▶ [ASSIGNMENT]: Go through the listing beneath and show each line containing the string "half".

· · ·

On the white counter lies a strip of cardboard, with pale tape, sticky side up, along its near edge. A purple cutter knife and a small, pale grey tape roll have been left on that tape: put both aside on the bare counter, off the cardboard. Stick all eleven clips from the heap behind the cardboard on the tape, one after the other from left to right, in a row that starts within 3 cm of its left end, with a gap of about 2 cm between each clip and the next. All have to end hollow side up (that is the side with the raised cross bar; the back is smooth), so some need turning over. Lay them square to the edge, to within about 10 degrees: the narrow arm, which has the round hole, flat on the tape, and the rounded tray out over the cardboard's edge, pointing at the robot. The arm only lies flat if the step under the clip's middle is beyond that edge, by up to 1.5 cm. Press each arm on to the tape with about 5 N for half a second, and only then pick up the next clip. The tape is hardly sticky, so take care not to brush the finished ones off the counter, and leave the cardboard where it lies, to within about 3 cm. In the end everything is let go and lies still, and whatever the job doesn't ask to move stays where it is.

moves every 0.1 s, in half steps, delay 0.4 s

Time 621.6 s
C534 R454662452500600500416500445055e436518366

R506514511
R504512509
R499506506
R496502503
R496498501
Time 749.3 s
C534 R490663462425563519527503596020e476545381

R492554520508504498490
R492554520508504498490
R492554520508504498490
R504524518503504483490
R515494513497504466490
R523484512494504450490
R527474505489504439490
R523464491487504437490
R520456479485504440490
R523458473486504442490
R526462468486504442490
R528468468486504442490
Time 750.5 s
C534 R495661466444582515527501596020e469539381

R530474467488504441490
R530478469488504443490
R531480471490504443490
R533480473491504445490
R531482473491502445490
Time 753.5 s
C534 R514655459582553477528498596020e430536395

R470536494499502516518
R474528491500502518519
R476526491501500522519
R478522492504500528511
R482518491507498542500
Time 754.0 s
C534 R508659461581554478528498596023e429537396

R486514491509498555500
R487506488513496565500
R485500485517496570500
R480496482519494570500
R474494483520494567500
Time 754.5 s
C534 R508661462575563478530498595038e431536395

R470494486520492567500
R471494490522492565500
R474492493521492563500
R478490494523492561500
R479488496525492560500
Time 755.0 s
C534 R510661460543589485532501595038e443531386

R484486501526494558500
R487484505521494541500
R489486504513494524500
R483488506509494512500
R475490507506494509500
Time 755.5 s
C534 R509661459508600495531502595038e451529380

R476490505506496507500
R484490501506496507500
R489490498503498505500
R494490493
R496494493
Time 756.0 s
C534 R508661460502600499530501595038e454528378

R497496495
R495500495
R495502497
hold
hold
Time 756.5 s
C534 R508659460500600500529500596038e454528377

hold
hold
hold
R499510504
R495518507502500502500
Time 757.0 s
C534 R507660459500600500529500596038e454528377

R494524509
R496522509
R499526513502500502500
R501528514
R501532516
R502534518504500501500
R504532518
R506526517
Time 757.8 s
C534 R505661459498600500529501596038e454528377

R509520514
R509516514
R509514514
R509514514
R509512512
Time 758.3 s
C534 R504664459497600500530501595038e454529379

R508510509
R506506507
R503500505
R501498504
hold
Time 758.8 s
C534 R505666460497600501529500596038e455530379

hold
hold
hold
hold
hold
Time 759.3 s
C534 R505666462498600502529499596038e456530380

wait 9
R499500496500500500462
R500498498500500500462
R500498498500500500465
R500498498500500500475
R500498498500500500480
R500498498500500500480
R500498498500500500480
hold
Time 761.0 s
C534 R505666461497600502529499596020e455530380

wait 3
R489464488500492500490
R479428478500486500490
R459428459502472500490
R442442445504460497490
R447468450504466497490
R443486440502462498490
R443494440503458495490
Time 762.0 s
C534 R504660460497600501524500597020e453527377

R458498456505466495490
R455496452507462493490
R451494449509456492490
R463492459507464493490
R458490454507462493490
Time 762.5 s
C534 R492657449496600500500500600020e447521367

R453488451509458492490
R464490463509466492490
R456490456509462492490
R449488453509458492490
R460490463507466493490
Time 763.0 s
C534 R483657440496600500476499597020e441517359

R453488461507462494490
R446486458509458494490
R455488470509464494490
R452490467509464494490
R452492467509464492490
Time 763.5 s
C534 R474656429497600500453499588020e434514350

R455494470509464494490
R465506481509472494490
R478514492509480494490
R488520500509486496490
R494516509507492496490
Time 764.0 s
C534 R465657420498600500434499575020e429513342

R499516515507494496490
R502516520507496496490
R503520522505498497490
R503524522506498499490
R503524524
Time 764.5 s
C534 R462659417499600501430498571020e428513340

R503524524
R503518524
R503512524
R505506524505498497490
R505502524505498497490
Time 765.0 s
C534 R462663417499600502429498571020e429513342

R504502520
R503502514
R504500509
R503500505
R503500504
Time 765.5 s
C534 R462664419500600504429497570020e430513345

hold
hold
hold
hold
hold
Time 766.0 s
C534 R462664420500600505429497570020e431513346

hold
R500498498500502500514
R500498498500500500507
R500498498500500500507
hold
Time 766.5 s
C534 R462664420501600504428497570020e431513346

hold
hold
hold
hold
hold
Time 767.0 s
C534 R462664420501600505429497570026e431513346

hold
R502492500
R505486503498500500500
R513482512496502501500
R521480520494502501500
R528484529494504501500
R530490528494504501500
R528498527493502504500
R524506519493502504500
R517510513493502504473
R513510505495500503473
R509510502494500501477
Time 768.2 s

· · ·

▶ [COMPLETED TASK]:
On the white counter lies a strip of cardboard, with pale tape, sticky side up, along its near edge. A purple cutter knife and a small, pale grey tape roll have been left on that tape: put both aside on the bare counter, off the cardboard. Stick all eleven clips from the heap behind the cardboard on the tape, one after the other from left to right, in a row that starts within 3 cm of its left end, with a gap of about 2 cm between each clip and the next. All have to end hollow side up (that is the side with the raised cross bar; the back is smooth), so some need turning over. Lay them square to the edge, to within about 10 degrees: the narrow arm, which has the round hole, flat on the tape, and the rounded tray out over the cardboard's edge, pointing at the robot. The arm only lies flat if the step under the clip's middle is beyond that edge, by up to 1.5 cm. Press each arm on to the tape with about 5 N for half a second, and only then pick up the next clip. The tape is hardly sticky, so take care not to brush the finished ones off the counter, and leave the cardboard where it lies, to within about 3 cm. In the end everything is let go and lies still, and whatever the job doesn't ask to move stays where it is.
moves every 0.1 s, in half steps, delay 0.4 s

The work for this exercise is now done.